November 13, 2018
Wellington, New Zealand
In Wellington we like to pretend that every day is like this. Still and sunny, warm but not to the point of making your shirt stick to your skin if you go out for a walk. Freezing horizontal rain and blistering winds are much more common than we admit, but today is not one of those days.
Regardless of the weather, the dog always needs walking, so every day for me begins the same way: with a stroll in one of the green areas that surround our house. Today it’s the portentously named Mount Albert, in reality a small scrub-covered hill featuring a dilapidated army emplacement from the second world war and stunning all-round views of the city, the airport and the sea.
It takes us about twenty minutes to get up there. Sometimes we stop on a park bench by the geodetic survey mark, watch the planes take off and land.
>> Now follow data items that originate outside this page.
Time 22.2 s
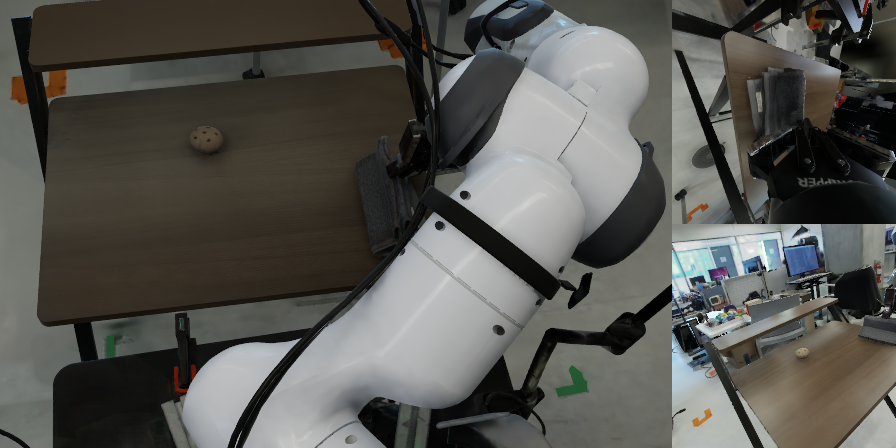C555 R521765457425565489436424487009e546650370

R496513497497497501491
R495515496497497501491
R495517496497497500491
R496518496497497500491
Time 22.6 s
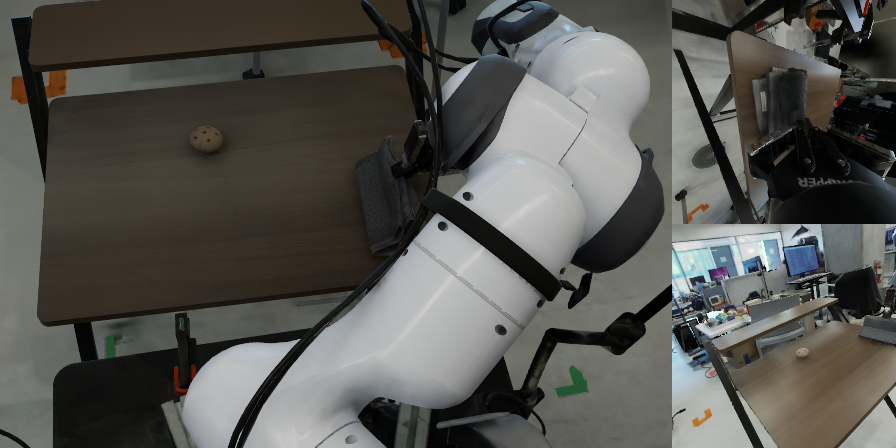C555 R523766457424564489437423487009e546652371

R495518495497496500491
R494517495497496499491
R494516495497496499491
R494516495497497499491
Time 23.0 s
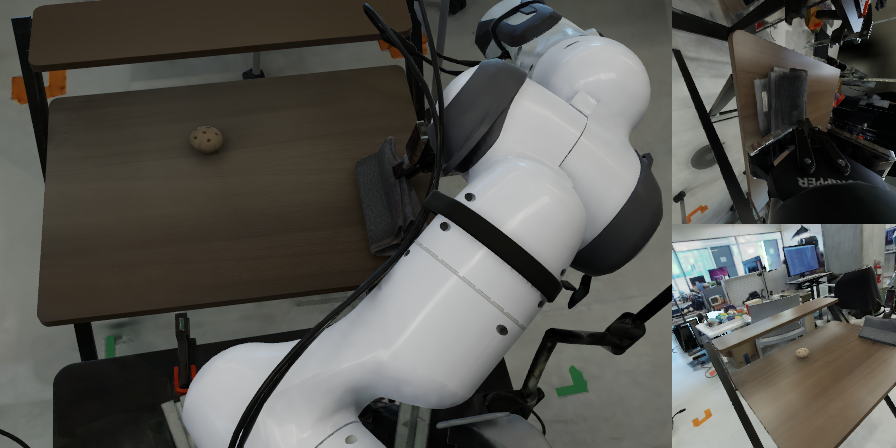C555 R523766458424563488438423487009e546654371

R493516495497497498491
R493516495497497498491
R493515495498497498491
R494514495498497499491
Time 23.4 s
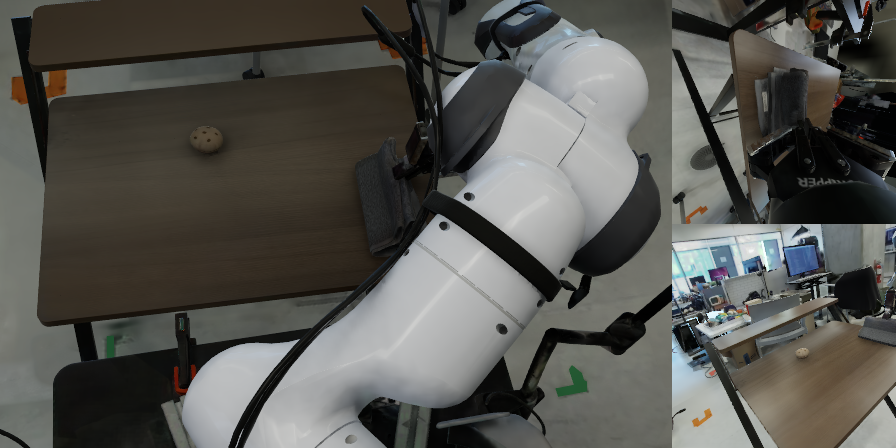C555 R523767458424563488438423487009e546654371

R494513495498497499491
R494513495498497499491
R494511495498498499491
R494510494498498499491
I take something to read. In the morning it’s articles from the Italian press I sent to my kindle. I have lived in New Zealand for twenty years but catching up on what happened back home while I was asleep is a habit I’ll probably never abandon.
From the top of Mount Albert you can see the much larger and scenic Mount Victoria. I wonder how many adjoining geographical features are named after those two. Perhaps more than any other couple who ever lived.
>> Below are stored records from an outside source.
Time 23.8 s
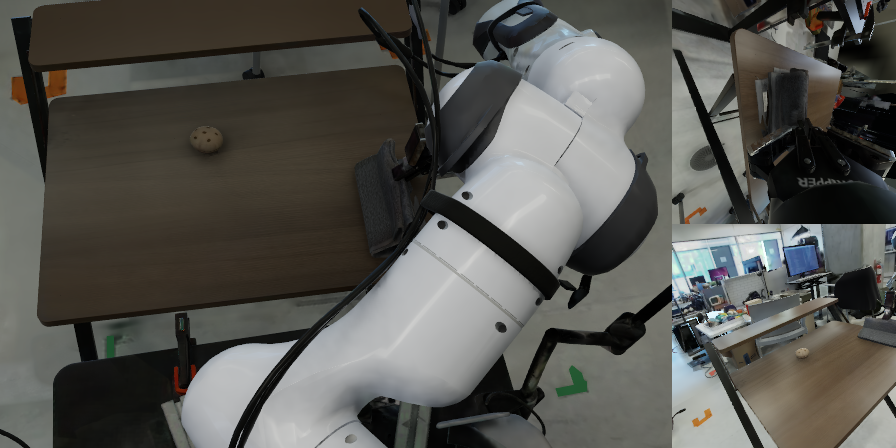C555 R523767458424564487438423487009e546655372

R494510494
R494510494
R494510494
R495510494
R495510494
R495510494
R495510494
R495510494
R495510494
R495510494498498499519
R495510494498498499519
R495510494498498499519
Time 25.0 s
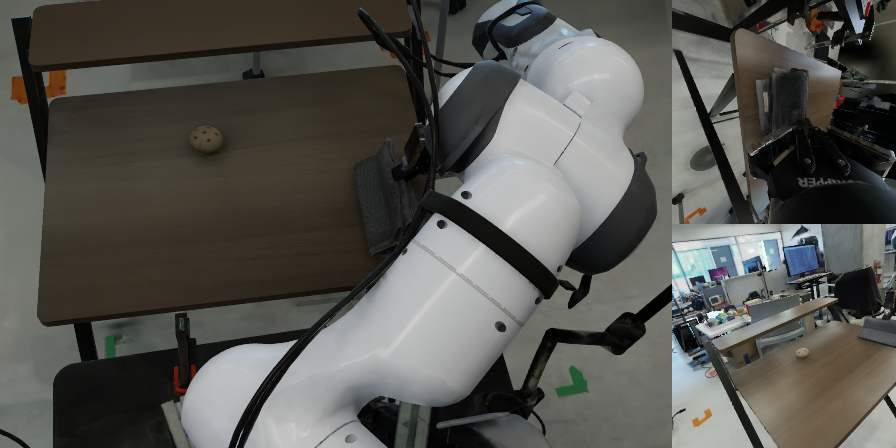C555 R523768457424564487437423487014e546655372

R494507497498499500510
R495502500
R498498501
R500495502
Elsie is a good dog. We got her a little over a year ago and she has added an element of routine to my already highly regimented life. I don’t mind that.
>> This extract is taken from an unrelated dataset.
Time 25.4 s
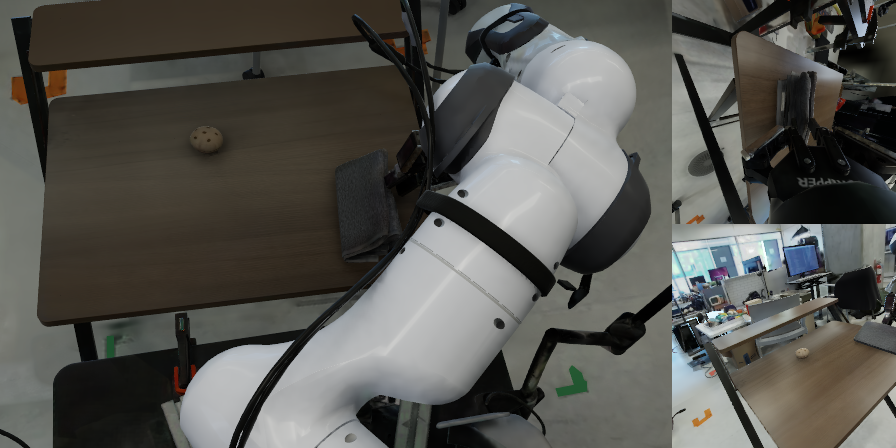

I can tell you all the things that are going to happen today and the order in which they’re going to happen. The kids are at school, so I’m going to go home and do some work now. I’m reading Applied Ballardianism by Simon Sellars for a review and I have a couple of translations to attend to. I’m translating technical work, my favorite. I love a well-written manual. I have no talent for engineering or even DIY, but I enjoy finding out how machines work and especially how human labor is structured around machines—whether it’s fruit grading or the inside of a post office.
I’ll have lunch with my partner. That’s my favorite part of the day. Usually it’s something improvised or left-overs from the night before but today—although it hasn’t been planned yet—we’ll go out to a place we like in Shelly Bay and have grilled scallops with salad. The drive there and back on the coastal route to the restaurant is as much of a treat as the food.
I’ll be home to greet our two youngest when they come back from school at 3 pm. (Berhampore Primary is just across the fence.) Our eldest is 17 and is busy with his end-of-year high school exams. I won’t see much of him today. It’s Tuesday, so my daughter will choose a cartoon at 4 o’clock. Dinner is at 7.30. Then some more work in the evening, but usually lighter, in front of the television.
Chronic illness and disability dictate almost every single aspect of this schedule. Our youngest boy is diabetic. He has his blood sugar tested at regular times, from 8 am to 11 pm, and needs five or six insulin injections in that span of time, depending on his readings. It helps a great deal if his meals are regular, and it’s much easier if the whole family sticks to his routine.
Both he and his sister have autism. They are 10 and 13, so we’re well past the early years of heartbreak and confusion–the years when we didn’t know how to comfort them or understand the source of their distress.
Things have settled into a routine of care. We have learned the importance of school timetables and lists of things to do during the holidays that can be ticked off one by one. In her first year of school, our daughter would repeat phrases like “I have music tomorrow,” to which her teacher aide might respond “yes, you do.” But what she actually meant was: “I know what’s happening tomorrow. I need you to tell me all the things that are happening today.” She just didn’t know how to formulate the question. This knowledge of the near future gives her sense of control over her life and her environment.
Living with autism, or with people who have autism, means being hyper-vigilant about anxiety and its triggers. You will do anything to forestall an attack–what is also known less kindly as a “meltdown.” For years, for instance, we couldn’t play any kind of music at home outside the rote songs we still sing every night, or our daughter would get too upset. Now all it takes is adequate warning. For our son, something as ordinary as having to eat his vegetables can be a cause of great stress. All of these triggers, known and unknown, add a further dimension to the questions that any parent has to ask, about what can be reasonably demanded of their child.
Above all, you hope that your care is not itself disabling. This can happen in two ways: if you seek to reduce or eliminate behaviors just because they are too outwardly ‘autistic’; or if you lower your expectations and think your children less capable of growth than they are. My partner is great at walking that second line. She knows when to push them far more than I do. But I think it’s accurate to say that most of the ingrained habits and strategies we have developed over the years–our routine of care–have become invisible to us.
We live in a soft house, a place designed to protect our children from the sharpest corners of the world outside. It’s not a world made for them. But then who is it truly made for?
It’s 5:30 pm, time to take out Elsie again. This time the 10-year-old is coming with us. It’s a beautiful spring night and I let him hold the lead most of the way. He tells me a Māori legend he learned at school from a book by Peter Gossage. It’s the one about that time Māui set out to kill Hine-nui-te-pō, the goddess of night and death, so that people would no longer have to die. My son thinks he succeeded but I don’t think that’s how the story ends.